シピボのオナヤたちは、アヤワスカの治療儀礼を短期間での悟り体験や自分探しを求める欧米人のニーズにあわせて公開することで、商業的な成功を収めた【写真6】。

「アヤワスカ・ツーリズム」と称されるアヤワスカ・ブームは、1990年代から2000年代にその絶頂を迎え、オナヤたちに莫大な富をもたらすことになる。

さて、このような「アヤワスカ・ツーリズム」の最大の皮肉は、治療を目的にオナヤのもとを訪れる一般のシピボが稀であることを、欧米人たちは知る機会すらなかったことだ。

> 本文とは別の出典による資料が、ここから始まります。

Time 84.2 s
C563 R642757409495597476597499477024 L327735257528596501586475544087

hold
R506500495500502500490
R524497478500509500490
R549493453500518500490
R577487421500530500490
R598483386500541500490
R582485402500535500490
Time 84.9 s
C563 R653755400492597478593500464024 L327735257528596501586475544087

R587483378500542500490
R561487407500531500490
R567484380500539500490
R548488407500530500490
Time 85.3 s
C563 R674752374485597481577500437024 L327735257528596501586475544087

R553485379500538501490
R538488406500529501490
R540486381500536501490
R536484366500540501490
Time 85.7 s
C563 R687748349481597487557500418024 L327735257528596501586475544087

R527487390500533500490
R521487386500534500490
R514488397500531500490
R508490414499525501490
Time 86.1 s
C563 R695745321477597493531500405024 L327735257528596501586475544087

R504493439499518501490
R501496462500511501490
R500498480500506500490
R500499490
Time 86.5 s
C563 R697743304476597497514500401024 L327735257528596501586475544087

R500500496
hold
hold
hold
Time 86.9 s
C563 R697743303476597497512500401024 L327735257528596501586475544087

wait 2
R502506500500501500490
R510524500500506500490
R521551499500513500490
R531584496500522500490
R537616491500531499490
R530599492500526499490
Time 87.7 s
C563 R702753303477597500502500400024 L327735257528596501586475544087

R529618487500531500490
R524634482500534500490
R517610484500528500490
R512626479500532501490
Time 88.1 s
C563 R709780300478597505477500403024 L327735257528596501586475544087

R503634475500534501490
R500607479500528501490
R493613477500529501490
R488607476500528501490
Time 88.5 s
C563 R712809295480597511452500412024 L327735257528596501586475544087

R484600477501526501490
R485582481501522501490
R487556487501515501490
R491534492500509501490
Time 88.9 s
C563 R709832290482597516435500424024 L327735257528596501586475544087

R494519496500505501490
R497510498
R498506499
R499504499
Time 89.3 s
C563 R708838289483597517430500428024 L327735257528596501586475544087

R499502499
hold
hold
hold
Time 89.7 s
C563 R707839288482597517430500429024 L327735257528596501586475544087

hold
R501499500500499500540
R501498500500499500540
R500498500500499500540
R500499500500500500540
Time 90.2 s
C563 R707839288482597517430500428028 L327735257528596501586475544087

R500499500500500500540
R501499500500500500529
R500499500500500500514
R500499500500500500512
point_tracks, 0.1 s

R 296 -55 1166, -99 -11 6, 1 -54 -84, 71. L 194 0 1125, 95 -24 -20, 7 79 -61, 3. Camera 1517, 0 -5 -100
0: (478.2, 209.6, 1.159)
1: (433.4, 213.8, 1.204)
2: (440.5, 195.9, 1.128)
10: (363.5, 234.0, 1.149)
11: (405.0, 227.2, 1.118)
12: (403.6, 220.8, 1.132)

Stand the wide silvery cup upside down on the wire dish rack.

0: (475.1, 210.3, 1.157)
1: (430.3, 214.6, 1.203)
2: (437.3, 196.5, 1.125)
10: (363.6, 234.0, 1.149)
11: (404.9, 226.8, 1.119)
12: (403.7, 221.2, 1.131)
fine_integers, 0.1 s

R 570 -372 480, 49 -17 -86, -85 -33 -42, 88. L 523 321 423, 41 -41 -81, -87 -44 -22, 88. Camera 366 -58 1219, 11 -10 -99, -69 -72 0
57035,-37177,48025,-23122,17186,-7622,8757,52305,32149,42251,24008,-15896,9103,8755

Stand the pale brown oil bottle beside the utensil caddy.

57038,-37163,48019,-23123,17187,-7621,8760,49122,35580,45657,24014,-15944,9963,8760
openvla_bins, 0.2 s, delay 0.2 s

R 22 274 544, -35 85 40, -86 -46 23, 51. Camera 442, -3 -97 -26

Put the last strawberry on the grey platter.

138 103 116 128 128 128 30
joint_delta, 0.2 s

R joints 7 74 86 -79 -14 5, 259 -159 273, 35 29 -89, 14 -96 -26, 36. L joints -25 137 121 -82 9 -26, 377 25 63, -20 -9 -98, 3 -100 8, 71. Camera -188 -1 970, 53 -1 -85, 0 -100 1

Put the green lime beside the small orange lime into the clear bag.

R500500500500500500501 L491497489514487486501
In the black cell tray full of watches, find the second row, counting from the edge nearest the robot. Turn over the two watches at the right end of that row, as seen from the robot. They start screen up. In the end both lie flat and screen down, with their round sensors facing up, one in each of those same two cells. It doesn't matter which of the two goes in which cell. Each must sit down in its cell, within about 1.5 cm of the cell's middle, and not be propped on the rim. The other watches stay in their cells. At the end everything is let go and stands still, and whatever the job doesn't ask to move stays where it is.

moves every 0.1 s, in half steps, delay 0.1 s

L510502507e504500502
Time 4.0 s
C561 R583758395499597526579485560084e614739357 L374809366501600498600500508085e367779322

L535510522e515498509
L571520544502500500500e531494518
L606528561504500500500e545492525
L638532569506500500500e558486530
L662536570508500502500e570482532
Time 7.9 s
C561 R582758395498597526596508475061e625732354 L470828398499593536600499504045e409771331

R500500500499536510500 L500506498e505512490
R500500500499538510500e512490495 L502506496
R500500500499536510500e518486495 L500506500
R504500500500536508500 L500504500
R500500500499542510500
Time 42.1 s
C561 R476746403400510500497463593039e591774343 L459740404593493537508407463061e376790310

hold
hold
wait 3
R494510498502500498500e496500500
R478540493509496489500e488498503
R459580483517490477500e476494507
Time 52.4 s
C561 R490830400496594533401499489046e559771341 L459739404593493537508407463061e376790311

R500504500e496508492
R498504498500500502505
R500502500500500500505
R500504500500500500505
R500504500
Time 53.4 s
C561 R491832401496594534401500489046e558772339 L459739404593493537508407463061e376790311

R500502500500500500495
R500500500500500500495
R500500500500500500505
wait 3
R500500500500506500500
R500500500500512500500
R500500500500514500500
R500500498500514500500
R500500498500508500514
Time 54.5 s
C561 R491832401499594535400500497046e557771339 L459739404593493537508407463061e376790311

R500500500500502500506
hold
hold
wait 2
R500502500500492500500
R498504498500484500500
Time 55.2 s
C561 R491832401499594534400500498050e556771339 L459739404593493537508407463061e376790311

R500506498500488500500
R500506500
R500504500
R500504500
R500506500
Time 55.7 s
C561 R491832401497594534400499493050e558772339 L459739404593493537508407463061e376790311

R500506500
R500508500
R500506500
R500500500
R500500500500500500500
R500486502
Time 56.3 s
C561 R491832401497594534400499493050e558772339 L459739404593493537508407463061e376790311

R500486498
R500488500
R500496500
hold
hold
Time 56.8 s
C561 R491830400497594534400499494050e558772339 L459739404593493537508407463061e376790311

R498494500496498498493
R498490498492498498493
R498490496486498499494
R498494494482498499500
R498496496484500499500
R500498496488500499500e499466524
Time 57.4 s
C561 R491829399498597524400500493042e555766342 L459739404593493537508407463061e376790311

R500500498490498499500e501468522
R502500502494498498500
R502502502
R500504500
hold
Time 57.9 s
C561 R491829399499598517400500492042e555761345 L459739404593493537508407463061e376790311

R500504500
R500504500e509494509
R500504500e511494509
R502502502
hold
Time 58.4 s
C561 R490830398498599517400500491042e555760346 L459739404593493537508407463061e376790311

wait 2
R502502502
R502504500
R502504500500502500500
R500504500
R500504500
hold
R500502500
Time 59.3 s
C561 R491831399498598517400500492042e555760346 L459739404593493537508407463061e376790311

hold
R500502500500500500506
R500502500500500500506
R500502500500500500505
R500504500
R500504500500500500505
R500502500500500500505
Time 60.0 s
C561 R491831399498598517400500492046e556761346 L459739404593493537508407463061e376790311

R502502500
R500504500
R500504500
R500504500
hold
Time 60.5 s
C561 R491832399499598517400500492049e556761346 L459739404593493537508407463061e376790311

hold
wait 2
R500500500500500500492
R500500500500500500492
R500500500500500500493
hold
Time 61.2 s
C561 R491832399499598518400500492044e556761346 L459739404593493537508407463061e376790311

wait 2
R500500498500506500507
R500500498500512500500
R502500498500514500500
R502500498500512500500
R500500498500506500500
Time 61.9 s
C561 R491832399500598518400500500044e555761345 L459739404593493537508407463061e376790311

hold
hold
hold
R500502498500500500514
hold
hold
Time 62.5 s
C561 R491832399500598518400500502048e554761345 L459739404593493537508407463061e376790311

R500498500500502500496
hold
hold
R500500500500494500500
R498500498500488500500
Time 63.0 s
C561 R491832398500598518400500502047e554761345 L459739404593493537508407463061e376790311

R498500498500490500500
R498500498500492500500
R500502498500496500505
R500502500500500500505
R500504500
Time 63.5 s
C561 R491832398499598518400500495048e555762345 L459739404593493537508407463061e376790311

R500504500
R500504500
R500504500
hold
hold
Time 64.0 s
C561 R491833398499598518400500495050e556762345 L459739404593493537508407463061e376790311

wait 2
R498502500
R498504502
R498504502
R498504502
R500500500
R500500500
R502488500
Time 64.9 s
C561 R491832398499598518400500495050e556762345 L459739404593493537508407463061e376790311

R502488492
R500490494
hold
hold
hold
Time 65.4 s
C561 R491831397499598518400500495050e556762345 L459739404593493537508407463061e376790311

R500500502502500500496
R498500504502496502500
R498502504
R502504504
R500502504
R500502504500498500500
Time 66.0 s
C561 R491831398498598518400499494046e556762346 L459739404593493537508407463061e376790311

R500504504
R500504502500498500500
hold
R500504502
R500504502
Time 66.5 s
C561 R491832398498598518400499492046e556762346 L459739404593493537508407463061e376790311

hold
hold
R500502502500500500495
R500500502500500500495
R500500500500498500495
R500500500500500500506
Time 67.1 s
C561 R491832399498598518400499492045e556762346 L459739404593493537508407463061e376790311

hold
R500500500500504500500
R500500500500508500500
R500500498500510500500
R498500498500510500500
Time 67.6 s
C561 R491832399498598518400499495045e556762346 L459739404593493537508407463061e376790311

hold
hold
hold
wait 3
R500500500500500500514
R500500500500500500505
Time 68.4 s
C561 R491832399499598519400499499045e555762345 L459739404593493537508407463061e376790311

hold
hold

加えて、アヤワスカを飲む大半の外国人が治療師であるオナヤに「シャーマン」の理想を投影していたものの、シャーマンに該当する「ムラヤ」と呼ばれたシピボの呪術医たちは、50年ほど前に絶滅したといわれる。

資本主義は、シピボのコミュニティに安価で入手しやすく「効き目の見える」化学薬品をもたらした。既に普及していたキリスト教の影響も相俟って、ムラヤやオナヤによる病気直しの需要は激減していったものと考えられる。

2021年8月のある日、街頭インタビューを行ったあるシピボの女性は、オナヤのもとを訪れることがあるかという私の質問にこう返した。

「(オナヤの元には)全く行きません。何をやっているのかわからないし、信じていませんから。最終的に信じなくなった、といった方が正しいですね。でも昔はいたんですよ、本物のムラヤとオナヤが」

また別のシピボの青年は、怒りと共にこう語った。

「もうシピボには、ムラヤはおろか、オナヤすら残っていません。大量のアルコールを摂取しては酔っ払い、修行に励む代わりに呪いをかけあっている。本物のオナヤであれば、アルコールで身体を汚すことも多額のお金を要求することもありません」

それでも1人くらいは残っているのではないかと食い下がる私を見据えて、「可能性はあるかもしれませんが、私は1人のオナヤも知りません。それでも尚オナヤがいると言い張るのは、その人たちがそう信じたいからじゃないですか?」。